I thought it was one of the best architecture exhibits I've been to. there seems to be a deliberate effort to only feature built works, as opposed to so many architecture shows that feature unbuilt proposals. no virtual here, no unbuilt, no proposed projects - other than a separate room for the future lacma building.

the show is engaging, beautiful, incredibly well curated in terms of layout. truly one of the better shows I've gone to. if you have some time in the next 6 months, go.

hot property - you expect us to live in THAT?

apparently a $25 million, 7 bedroom, 16,400 square foot compound is not adequate for a "growing, large family with teenagers with different interests," implying it has all the charm and spaciousness of a mobile home in chattanooga. clearly, selling it is the only option. bye, bye wayne gretsky .

architecture and good eats

LAist tells you where to go if you want to eat in a restaurant designed by a pritzker-prize winning architect.

brief thoughts - arts and crafts at lacma

go to lacma now - before the arts and crafts show closes april 3rd and now that the renzo piano exhibition is open. spent a few hours there on sat and really enjoyed both shows - some brief impressions:

  • thought the layout of the arts and crafts show was interesting - it was arranged by country rather than chronologically, or by medium, or conceptually. I dont know that much about the arts and crafts movement, but since the show makes the argument that national identity was an important component of the movement, arranging it by country helps to highlight some of those issues - like hungary's search for a distinct identity or the more minimal impact industrializaton had on finland and sweden's more agrarian societies.

  • the show also argued that the arts and crafts movement sought to elevate the design of functional objects into art as well as into the every day lives of "common people." it struck me how similar this ideal was to Bauhaus, art nouveau, mid century modernism and probably a panoply of other art movements and manifestos. and what has come closest to capturing this ideal? arguably the mass-produced objects from mass-merchandised stores such as ikea, target, the gap and other chains. hal foster touched on this a little in his book Design and Crime.

will post about renzo later in the day...

Sunday, March 20, 2005

pinks is a boite?

the sunday nytimes' style section covers the scene at pink's of all places after midnight, lionizing, as only the nytimes can do, the overrated hot dog stand as a pick-up spot and after-hours eating option.

I love los angeles but this sentence typifies one of my major frustrations with this town:
Bars and clubs in Los Angeles close at 2 a.m., and Pink's is one of about a dozen choices in Hollywood for a postmidnight meal.

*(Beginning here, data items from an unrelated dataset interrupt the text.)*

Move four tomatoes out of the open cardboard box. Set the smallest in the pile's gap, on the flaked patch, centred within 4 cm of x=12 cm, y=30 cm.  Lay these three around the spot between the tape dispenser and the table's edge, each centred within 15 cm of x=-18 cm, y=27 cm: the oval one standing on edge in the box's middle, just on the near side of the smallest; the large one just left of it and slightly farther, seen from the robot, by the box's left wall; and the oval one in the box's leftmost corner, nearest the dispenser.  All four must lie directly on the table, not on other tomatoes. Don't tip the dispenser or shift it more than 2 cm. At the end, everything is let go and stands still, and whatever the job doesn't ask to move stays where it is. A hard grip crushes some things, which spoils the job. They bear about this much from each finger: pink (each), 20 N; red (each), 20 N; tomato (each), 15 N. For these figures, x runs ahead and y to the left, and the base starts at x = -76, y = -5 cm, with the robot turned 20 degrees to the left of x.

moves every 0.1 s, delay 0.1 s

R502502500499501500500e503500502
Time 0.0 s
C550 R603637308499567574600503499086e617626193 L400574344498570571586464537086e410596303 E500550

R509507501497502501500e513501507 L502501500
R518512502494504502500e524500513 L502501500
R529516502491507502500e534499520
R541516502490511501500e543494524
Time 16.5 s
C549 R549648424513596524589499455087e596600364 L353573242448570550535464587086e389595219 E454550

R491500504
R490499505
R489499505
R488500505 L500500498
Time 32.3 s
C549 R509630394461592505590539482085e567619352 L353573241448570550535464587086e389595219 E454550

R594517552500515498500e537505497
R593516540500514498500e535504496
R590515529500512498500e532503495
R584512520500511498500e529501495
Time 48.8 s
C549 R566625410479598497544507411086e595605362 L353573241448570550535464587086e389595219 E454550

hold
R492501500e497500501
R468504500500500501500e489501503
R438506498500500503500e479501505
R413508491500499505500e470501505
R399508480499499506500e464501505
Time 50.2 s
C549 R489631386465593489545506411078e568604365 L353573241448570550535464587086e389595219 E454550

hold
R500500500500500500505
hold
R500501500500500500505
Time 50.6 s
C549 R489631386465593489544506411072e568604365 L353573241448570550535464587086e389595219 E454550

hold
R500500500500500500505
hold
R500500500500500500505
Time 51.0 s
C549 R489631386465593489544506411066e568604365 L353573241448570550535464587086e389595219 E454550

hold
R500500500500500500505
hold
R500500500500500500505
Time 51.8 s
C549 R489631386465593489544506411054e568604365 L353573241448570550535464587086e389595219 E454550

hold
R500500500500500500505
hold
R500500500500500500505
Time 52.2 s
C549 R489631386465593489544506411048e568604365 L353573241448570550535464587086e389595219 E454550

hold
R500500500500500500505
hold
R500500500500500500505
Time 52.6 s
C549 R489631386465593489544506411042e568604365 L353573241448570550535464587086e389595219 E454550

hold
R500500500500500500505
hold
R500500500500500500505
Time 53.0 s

the day I realized LA can be a little junior varsity (compared to ny) was the time I tried to eat after 10pm on a friday and we realized our only options were pretty much diners and pink's. I know disagrees with me here, but their list of late night restaurants doesn't inspire confidence in my post-10pm dining options. am I missing a better option?

archinect called it - mayne wins

Thom Mayne wins the 2005 pritzker prize, making him the first american in 14 years to win the honor. Via a daily dose of architecture.

Saturday, March 19, 2005

archinect calls the pritzker winner early

it perhaps lacks the excitement of march madness, but bets are already starting for the 2005 pritzker winner. and archinect has called an early winner - Thom Mayne, LA-based architect whose firm Morphosis built the new caltrans building downtown.

its been a long time since an american won the prize - the last time was 1991 for robert venturi. an even longer time since an angeleno won - 1989 was gehry's year and 1984 was richard meier's - so let's hope the pritzker is coming back to LA.

barclay butera cannot be stopped

I complained a few weeks ago about the latimes capricious use of the term "celebrity" in deciding inclusion in hot property -- particularly after they included Barclay Butera. who is that, you ask? according to his own press release, he is an "influential lifestyle designer." yeah, I dont know what that means either. but I do know that the man has a jones for historic hollywood real estate. a few weeks ago, he bought lucille ball and desi arnaz's house in beverly hills. he follows that acquisition with Twin Palms, the one-time residence of Frank Sinatra. can he be stopped?

Friday, March 18, 2005

the venice edition

venice seems to be in the news a lot today.

first, the nytimes' 36 hours column covers janelle brown's weekend in venice. she does a fairly good job of covering the shops and restaurants of abbot kinney, including the new beechwood, reviewed in the latimes' food section this week.

yesterday, the latimes also ran a feature on architect Lorcan O'herlihy, whose vertical house in venice has received tons of critical praise since he built it. it also summarizes some of the dust-up over the housing complex he's been hired to build next to the schindler house, which was pretty much the definition of tempest in a teapot.

Vertical House
"Lorcan O’Herlihy’s three-story Venice residence unites art and architecture in a harmony of opposites. The windows are staggered in a deceptively off-handed way. Views to the world outside, yes, but framed artwork too."
(Anne Cusack / LAT)

Thursday, March 17, 2005

construction, commerce and century city

in yesterday's latimes, the paper writes about the neverending street widening project on santa monica blvd and the effect it is having on local businesses. many are struggling to stay afloat, the project is more than seven months behind schedule, and no end is in sight. the project started in march 2003, is only 45% finished, rains cost an additional $1.2 million in damages and "unknown and unanticipated underground utilities" have caused additional engineering problems. the goal? a five-lane roadway in each direction to ease traffic congestion.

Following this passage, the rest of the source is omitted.